LAS VEGAS -- There is lots of money to be made in the marijuana business and nobody knows that more than the entrepreneurs trying to get financing.

Some of them are looking to open dispensaries or supply equipment to grow houses. On Tuesday, they got to pitch shark-tank style to investors at Green Valley Ranch hotel and casino.

It looked like any typical business conference except it was all centered on marijuana. The entrepreneurs were on a speed date of sorts. They have just minutes to convince investors their marijuana business is worth taking a chance on.

“They get to review all of these projects. They get to review all of the ones they are most interested in and make decisions about what they'd like to invest in," Leslie Bocskor with the Nevada Cannabis Industry Association said.

The California company Auntie Dolores sounds like a family bakery, which it sort of is, except all the baked goods it sells are gluten-free and vegan marijuana edibles.

"We want to expand the brand into other states and we want to be one of the edibles companies in the world," Julianna Carella with Auntie Dolores said.

They were at the conference hoping to convince investors to give them even more money. The company has had success at previous Arcview Shark-Tank type events.

"Since June, we've raised over half a million dollars," Carella said.

Other marijuana industry businesses have had success here too.

Heliospectra, which is based out of Sweden, sells lights for grow houses.

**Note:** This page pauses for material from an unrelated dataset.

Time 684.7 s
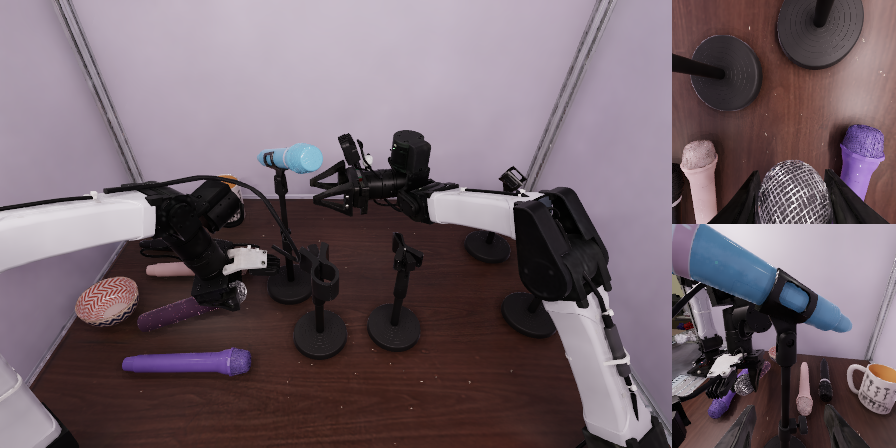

“It's very exciting and dynamic," Chris Walker with Heliospectra said, "Changes are everywhere. Everything is maturing quickly. The good players are being filtered from the bad and we're finding every day something new."

Investors say the possibilities for marijuana businesses are endless.

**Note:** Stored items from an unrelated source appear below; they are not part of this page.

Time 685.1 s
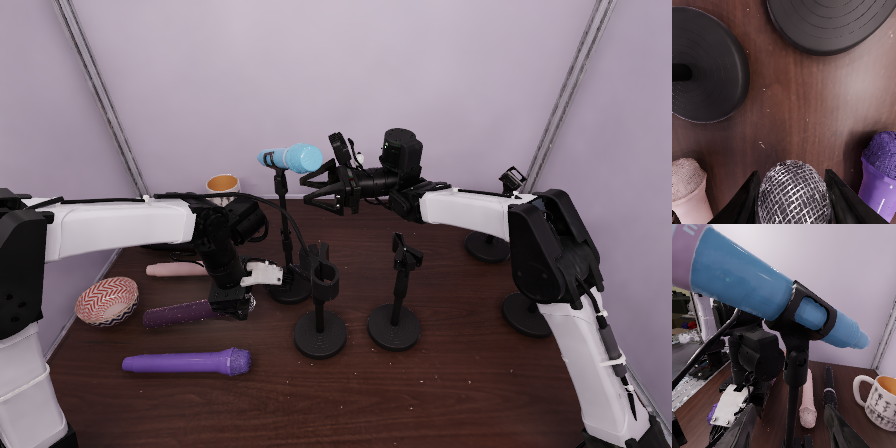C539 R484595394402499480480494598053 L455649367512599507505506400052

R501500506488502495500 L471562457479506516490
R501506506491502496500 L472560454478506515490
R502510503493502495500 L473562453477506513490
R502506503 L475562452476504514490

"There is technology, real estate, consulting, a lot of really efficiencies being created." Morgan Paxhia with Poseidon Asset Management said.

They say events like this remind them of when the tech industry was first emerging.

“What we're seeing is one of those times in life, it's a once in a lifetime opportunity,” Paxhia said.

And the people with the cash say, they're ready to spend.

"More recently, we're seeing investors are really whipping out their checkbooks,” Arcview Group CEO Troy Dayton said.

This comes as medical marijuana, as well as legal, recreational use, expands across the country.

Nevada voters are expected to take the next step toward recreational marijuana use Wednesday. A petition with more than 170,000 signatures will be taken to Carson City requesting the question of legalization be on the ballot.